Votre conception de l’entreprise sociale repose sur trois grands axes théoriques…

Le premier axe, c’est la finalité économique du projet, avec la nécessité de développer une activité de production de biens et de services pour faire vivre la structure et permettre l’insertion de personnes peu qualifiées. C’est aussi la finalité sociale et politique. Les entreprises sociales d’insertion veulent porter dans le débat public un regard différent sur la question de l’insertion. Elles participent ainsi à la co construction des politiques publiques. Le deuxième axe, ce sont les ressources dont disposent ces entreprises sociales d’insertion. Elles vendent sur le marché, bénéficient de subventions publiques et disposent pour certaines de ressources bénévoles. C’est cette combinaison qui leur permet de maintenir leur viabilité économique. Sachant qu’il n’existe pas un seul modèle. Si vous êtes une entreprise d’insertion recevant des gens très peu qualifiés et que vous vendez des services destinés avant tout à une population modeste, vous aurez sans doute moins de ressources marchandes que si vous êtes une entreprise sociale d’insertion employant des personnes plus qualifiées intervenant en direction d’entreprises privées lucratives.

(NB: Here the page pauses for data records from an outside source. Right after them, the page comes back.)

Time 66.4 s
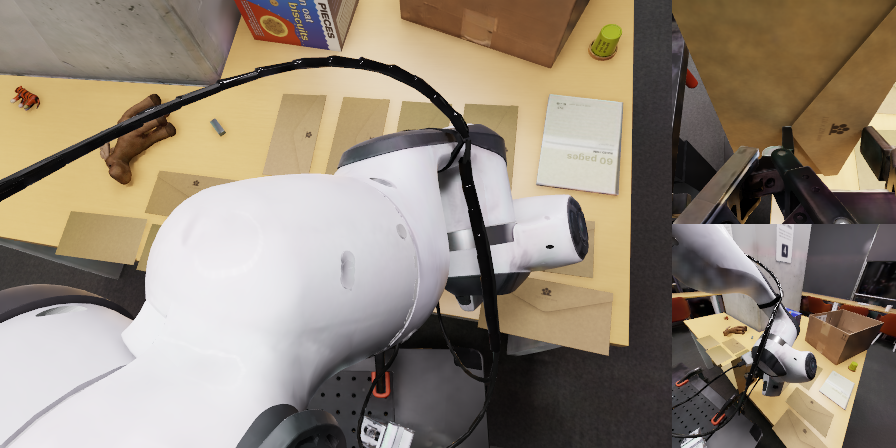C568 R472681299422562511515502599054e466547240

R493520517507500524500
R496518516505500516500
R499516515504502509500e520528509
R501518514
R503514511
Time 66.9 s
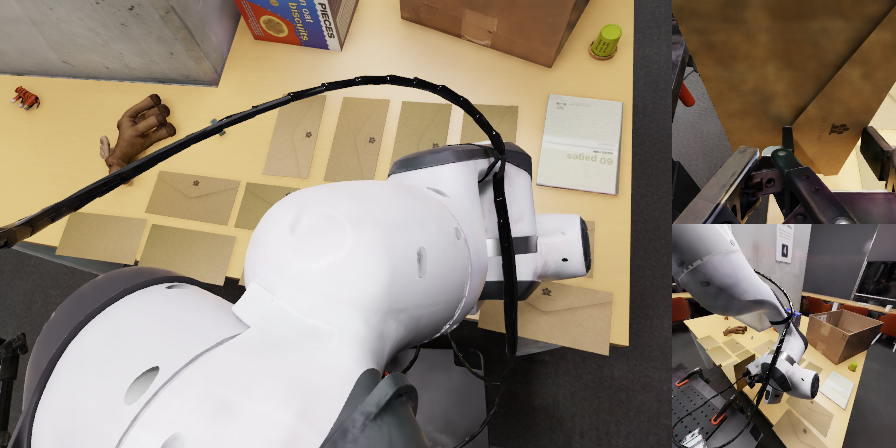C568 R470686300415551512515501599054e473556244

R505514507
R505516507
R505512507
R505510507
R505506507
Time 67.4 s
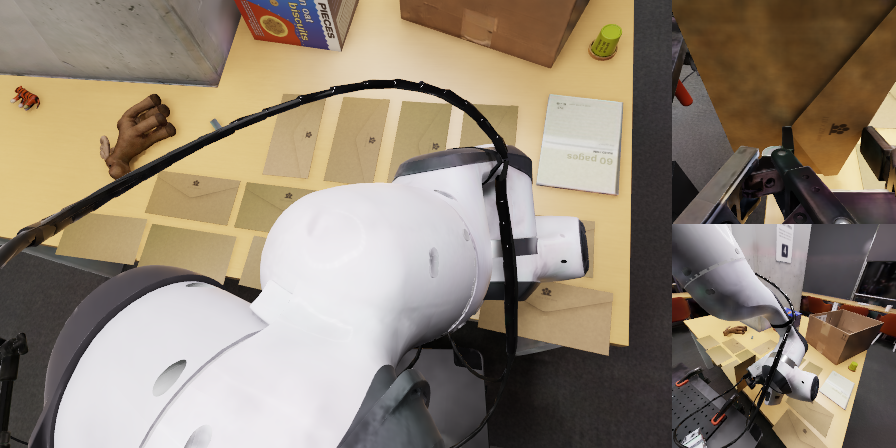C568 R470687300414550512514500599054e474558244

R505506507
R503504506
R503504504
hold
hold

Enfin, le troisième axe concerne les dynamiques d’institutionnalisation. Les entreprises sociales d’insertion ont été les premières à développer le concept de politique active de l’emploi. Les pouvoirs publics s’en sont saisis et ont progressivement mis en place des politiques et des textes. Ce cadre institutionnel permet, certes, de stabiliser les entreprises sociales, mais avec le risque de brider leur démarche d’innovation sociale. C’est très clair dans le domaine de l’insertion. Les premières entreprises sociales d’insertion déployaient une conception large de l’insertion en essayant aussi de rendre aux gens leur dignité par d’autres façons de travailler. Aujourd’hui, le but est avant tout que la personne retrouve un travail le plus vite possible sur le marché de l’emploi.

Les ESI peuvent-elles trouver une véritable place entre le marché et l’Etat ?

Il est vrai que l’on considère trop souvent les organisations de l’économie sociale et solidaire comme un simple appendice du marché ou des politiques publiques. Cette analyse repose sur une conception duale de l’économie, avec, d’une part, le secteur marchand lucratif et, de l’autre, le service public. En réalité, les choses sont beaucoup plus complexes. Il existe une pluralité d’acteurs sur le territoire, et notre objectif est de la rendre visible. C’est d’ailleurs pour cette raison que le concept d’entreprise sociale est intéressant car il permet de penser un autre type d’entreprise, même s’il ne faut pas en faire une panacée.

Quel avenir est possible pour les entreprises sociales ?

Trois grands scénarios se profilent. Le premier est la constitution d’un secteur d’emploi vraiment protégé, un peu comme dans le secteur du handicap, destiné aux personnes dont on pense qu’elles ne pourront plus intégrer le marché du travail. Cette tendance est déjà très présente. Un deuxième scénario privilégie, à l’inverse, une logique quasi marchande. On accorderait aux entreprises sociales d’insertion des subventions très ciblées, sachant qu’elles pourraient être mises en concurrence avec des entreprises classiques se portant candidates pour réaliser le même travail. Ces subventions seraient à durée limitée puisque le but serait que les personnes prises en charge réintègrent rapidement le marché du travail. Le troisième scénario, qui a notre préférence, vise à favoriser un développement territorial beaucoup plus large des entreprises sociales d’insertion. Cela nécessiterait de substituer aux logiques ciblées actuelles une logique transversale par la constitution d’alliances avec d’autres structures. Il ne faut pas voir dansles entreprises sociales d’insertion leur seule action de requalification des personnes, mais les considérer comme de véritables acteurs économiques sur leur territoire.

Propos recueillis par Jérôme Vachon

Repères

Marthe Nyssens enseigne l’économie sociale à l’université catholique de Louvain. Elle est l’un des membres fondateurs du réseau EMES qui fédère des centres de recherche autour des problématiques de l’économie sociale et solidaire et de l’entreprise sociale. Elle a codirigé avec Laurent Gardin et Jean-Louis Laville Entreprise sociale et insertion. Une perspective internationale (Ed. Desclée de Brouwer, 2012).